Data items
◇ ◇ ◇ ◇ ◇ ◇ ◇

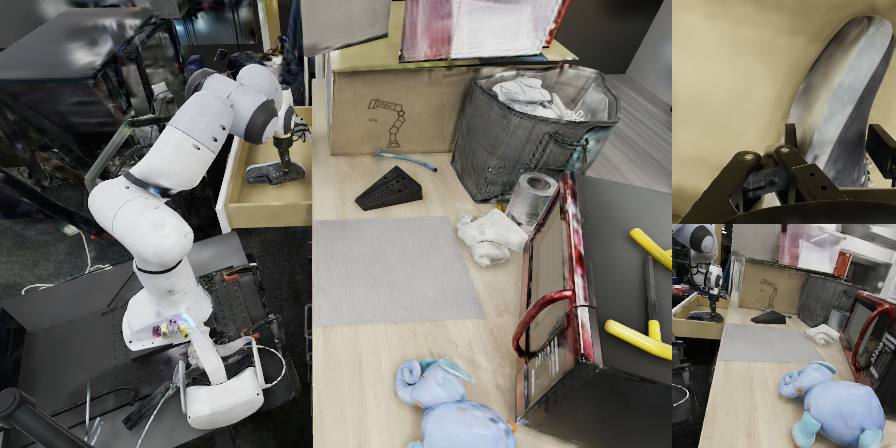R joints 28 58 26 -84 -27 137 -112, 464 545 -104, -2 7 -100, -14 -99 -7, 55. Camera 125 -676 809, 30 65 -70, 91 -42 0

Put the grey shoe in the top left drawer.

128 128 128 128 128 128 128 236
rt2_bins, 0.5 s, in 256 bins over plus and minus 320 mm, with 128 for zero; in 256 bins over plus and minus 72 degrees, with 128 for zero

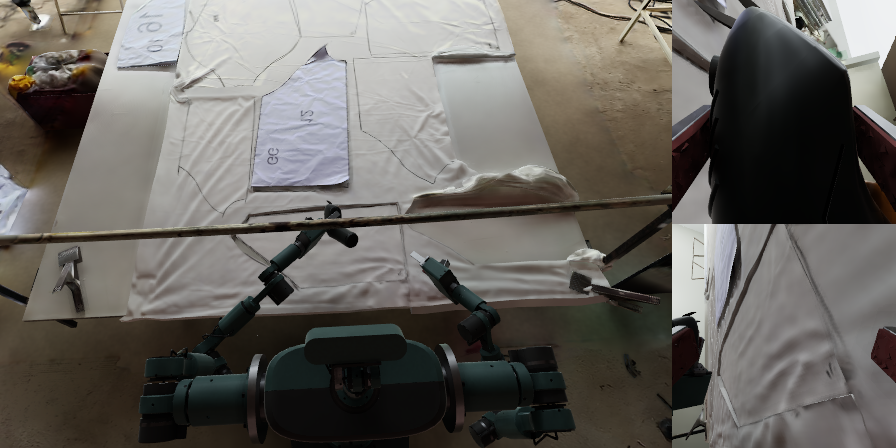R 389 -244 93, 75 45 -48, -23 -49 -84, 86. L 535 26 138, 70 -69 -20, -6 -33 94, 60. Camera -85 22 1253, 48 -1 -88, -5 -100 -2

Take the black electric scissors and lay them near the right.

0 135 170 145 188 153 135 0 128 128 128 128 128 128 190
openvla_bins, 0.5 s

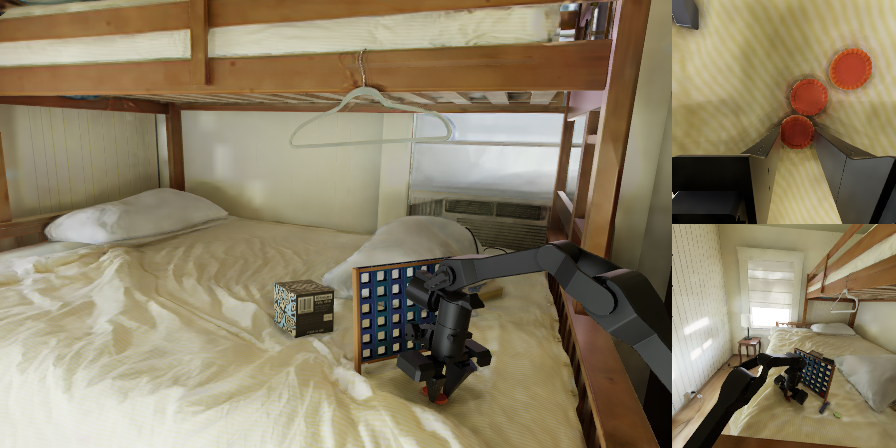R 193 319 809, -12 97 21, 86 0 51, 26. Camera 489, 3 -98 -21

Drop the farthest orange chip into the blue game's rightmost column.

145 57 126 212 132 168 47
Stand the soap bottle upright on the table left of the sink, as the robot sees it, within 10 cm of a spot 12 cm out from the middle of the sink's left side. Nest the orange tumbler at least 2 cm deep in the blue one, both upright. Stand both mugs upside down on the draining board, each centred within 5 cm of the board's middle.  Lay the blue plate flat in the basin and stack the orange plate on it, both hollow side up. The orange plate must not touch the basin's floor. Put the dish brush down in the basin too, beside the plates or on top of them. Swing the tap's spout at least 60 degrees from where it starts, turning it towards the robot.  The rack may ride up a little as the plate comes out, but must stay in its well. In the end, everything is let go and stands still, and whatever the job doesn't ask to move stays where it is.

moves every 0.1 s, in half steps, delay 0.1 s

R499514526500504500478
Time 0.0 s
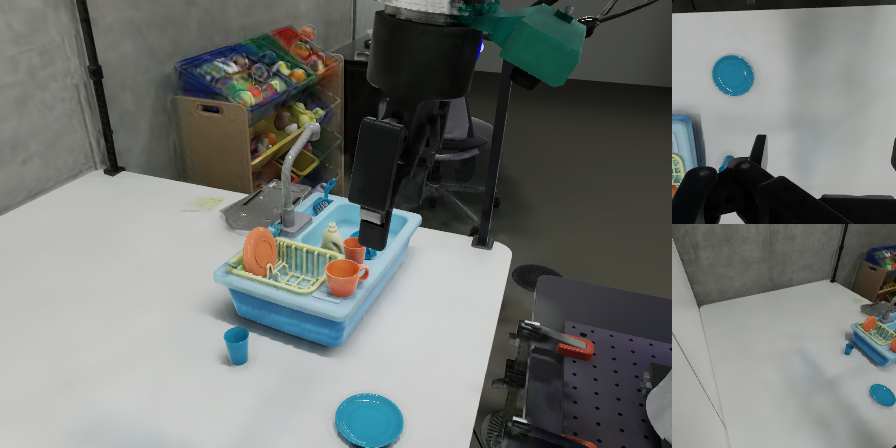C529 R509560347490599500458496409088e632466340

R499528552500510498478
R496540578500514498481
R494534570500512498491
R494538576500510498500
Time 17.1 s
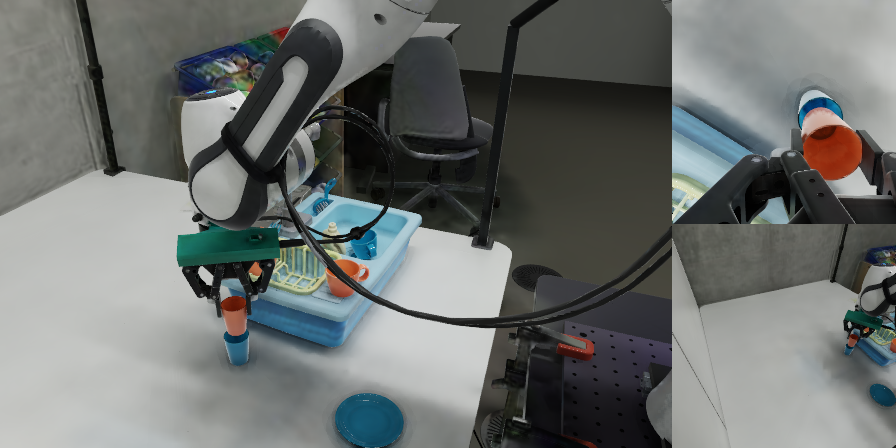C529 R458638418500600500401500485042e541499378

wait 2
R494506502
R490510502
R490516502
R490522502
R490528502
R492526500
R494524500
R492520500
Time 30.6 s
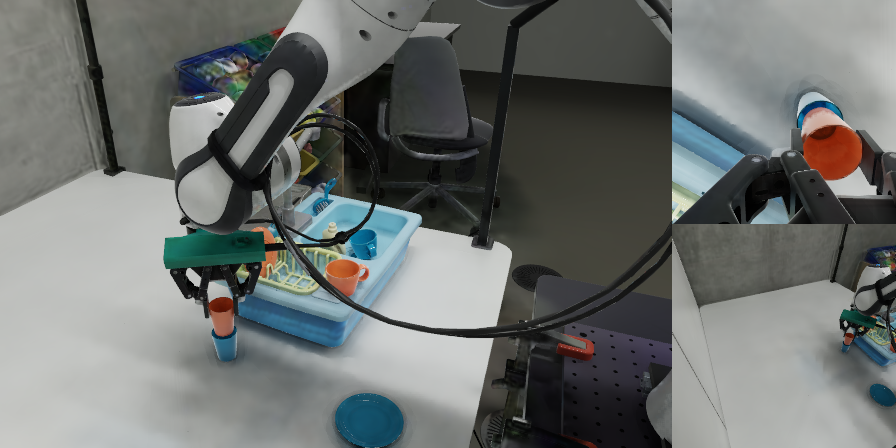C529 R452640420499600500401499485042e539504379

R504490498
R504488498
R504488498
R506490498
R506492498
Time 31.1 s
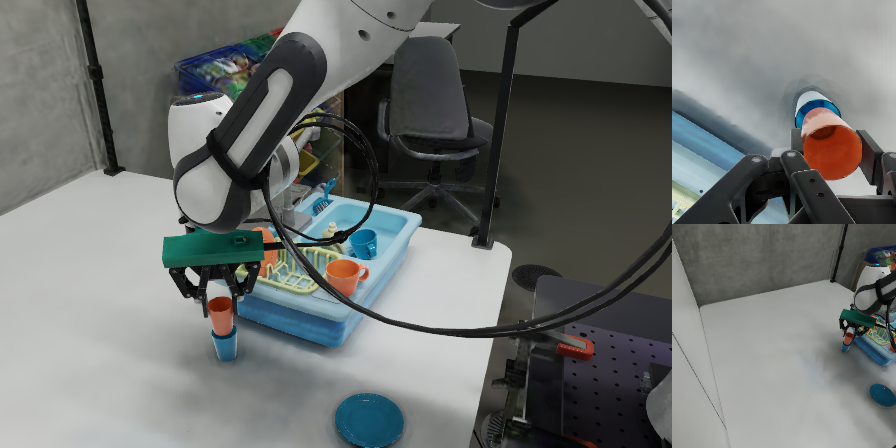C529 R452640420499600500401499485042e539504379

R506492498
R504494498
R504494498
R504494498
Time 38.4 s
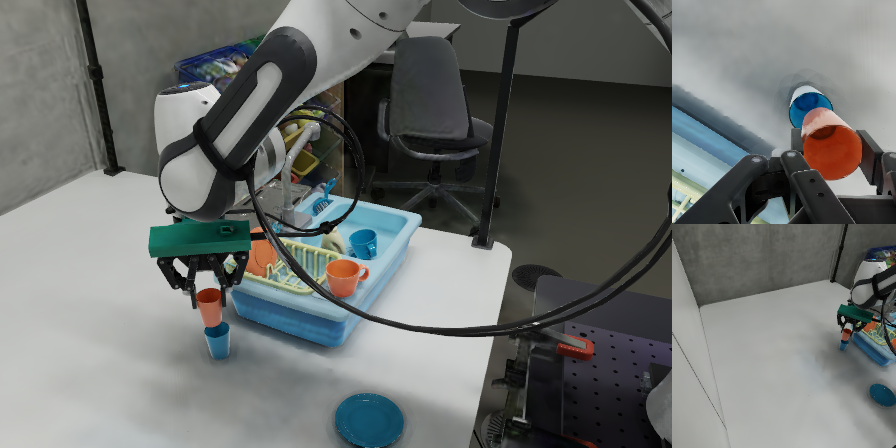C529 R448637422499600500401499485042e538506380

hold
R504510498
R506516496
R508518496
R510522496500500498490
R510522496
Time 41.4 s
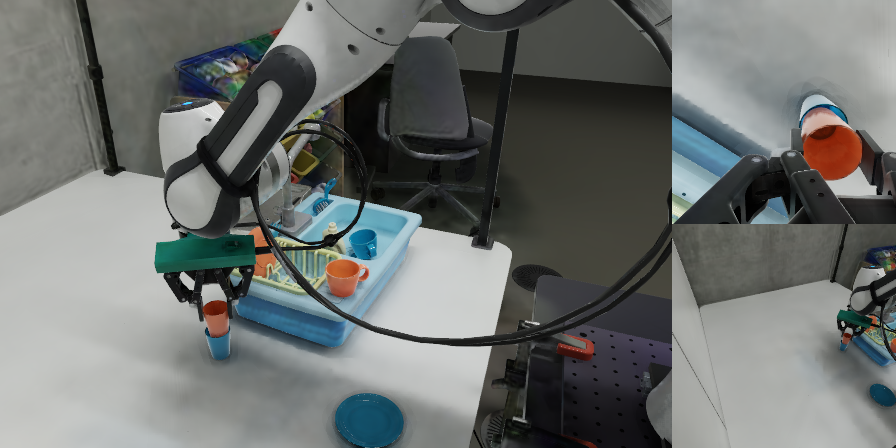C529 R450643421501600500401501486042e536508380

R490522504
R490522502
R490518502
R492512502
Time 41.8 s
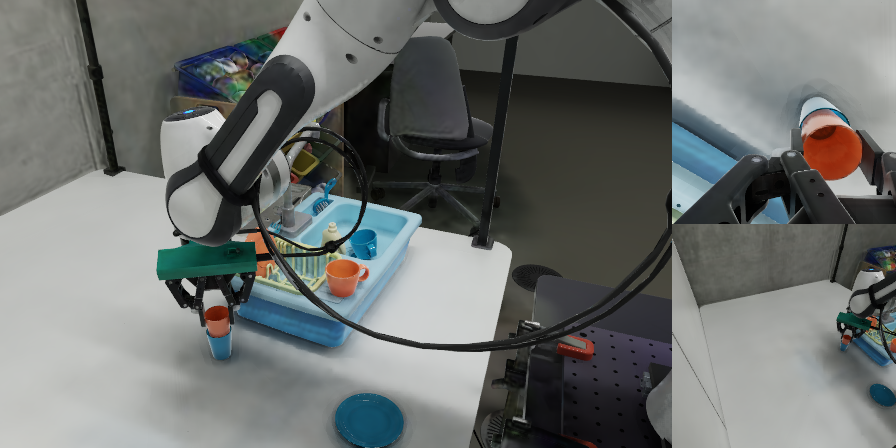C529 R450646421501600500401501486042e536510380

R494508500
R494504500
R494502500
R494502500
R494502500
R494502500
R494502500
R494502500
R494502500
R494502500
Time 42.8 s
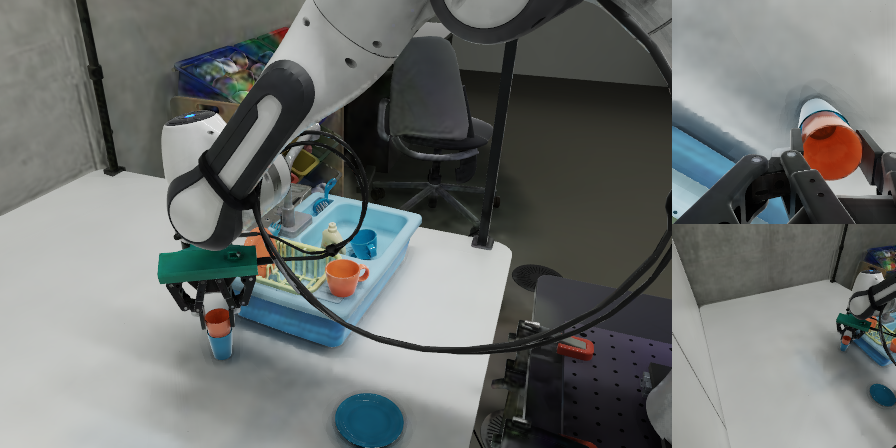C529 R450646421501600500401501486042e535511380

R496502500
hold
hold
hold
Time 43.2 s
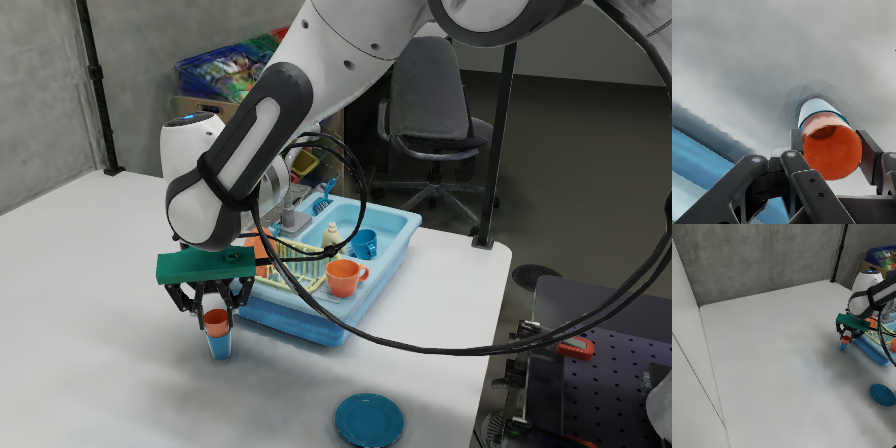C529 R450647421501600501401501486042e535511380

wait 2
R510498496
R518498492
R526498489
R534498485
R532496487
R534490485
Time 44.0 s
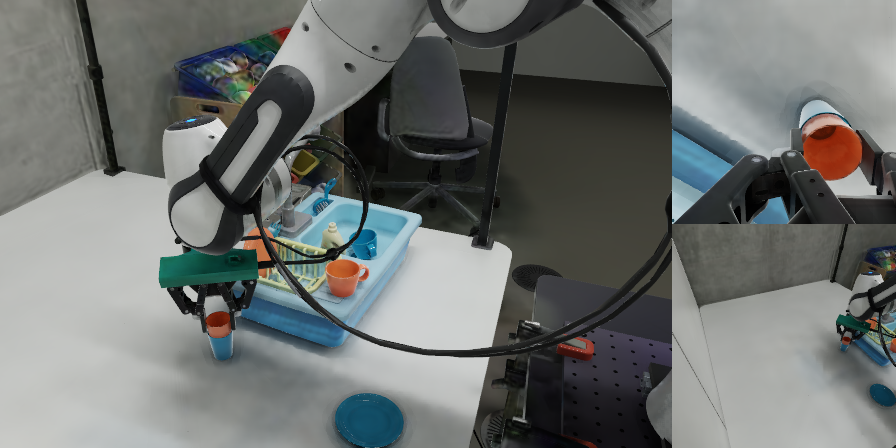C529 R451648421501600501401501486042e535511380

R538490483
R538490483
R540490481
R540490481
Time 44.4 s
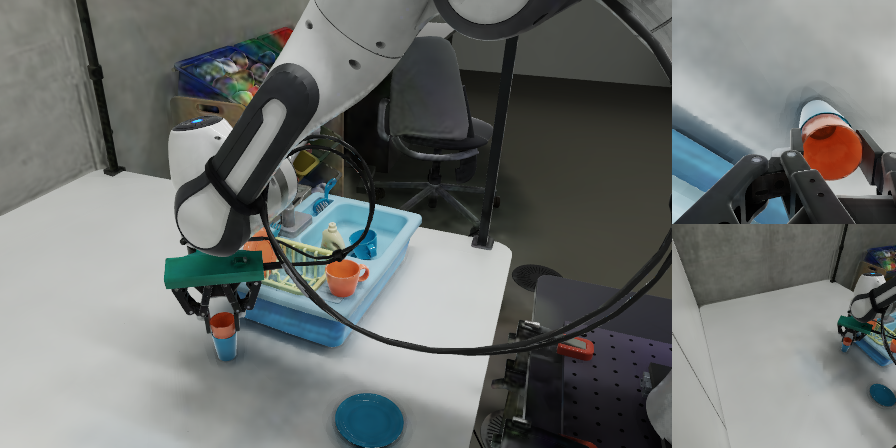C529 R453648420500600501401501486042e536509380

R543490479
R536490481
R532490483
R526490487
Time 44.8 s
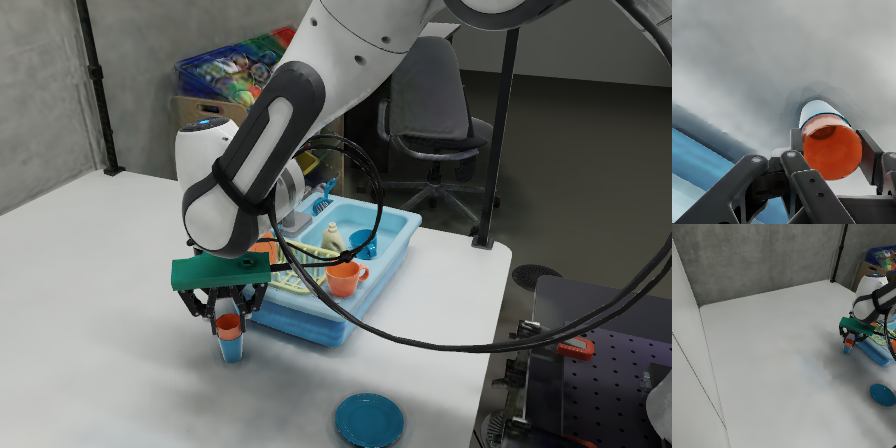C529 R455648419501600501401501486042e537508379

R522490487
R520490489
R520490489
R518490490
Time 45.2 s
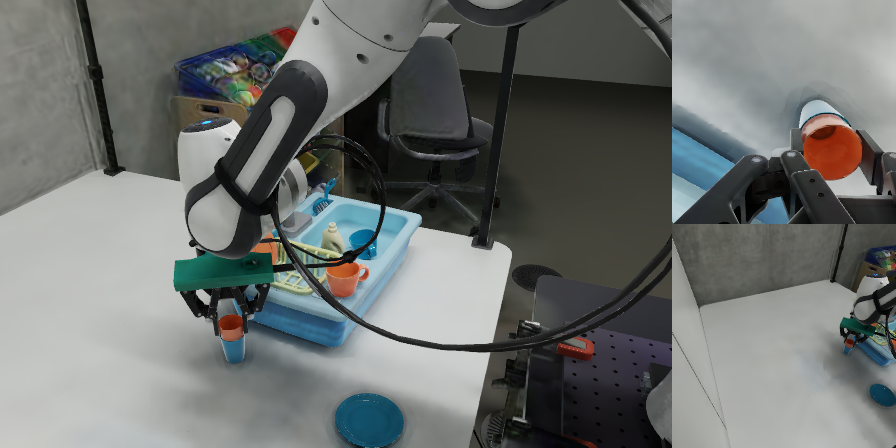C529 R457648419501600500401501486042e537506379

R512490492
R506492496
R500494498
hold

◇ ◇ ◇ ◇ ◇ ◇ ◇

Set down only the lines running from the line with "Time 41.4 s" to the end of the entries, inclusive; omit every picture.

Time 41.4 s
C529 R450643421501600500401501486042e536508380

R490522504
R490522502
R490518502
R492512502
Time 41.8 s
C529 R450646421501600500401501486042e536510380

R494508500
R494504500
R494502500
R494502500
R494502500
R494502500
R494502500
R494502500
R494502500
R494502500
Time 42.8 s
C529 R450646421501600500401501486042e535511380

R496502500
hold
hold
hold
Time 43.2 s
C529 R450647421501600501401501486042e535511380

wait 2
R510498496
R518498492
R526498489
R534498485
R532496487
R534490485
Time 44.0 s
C529 R451648421501600501401501486042e535511380

R538490483
R538490483
R540490481
R540490481
Time 44.4 s
C529 R453648420500600501401501486042e536509380

R543490479
R536490481
R532490483
R526490487
Time 44.8 s
C529 R455648419501600501401501486042e537508379

R522490487
R520490489
R520490489
R518490490
Time 45.2 s
C529 R457648419501600500401501486042e537506379

R512490492
R506492496
R500494498
hold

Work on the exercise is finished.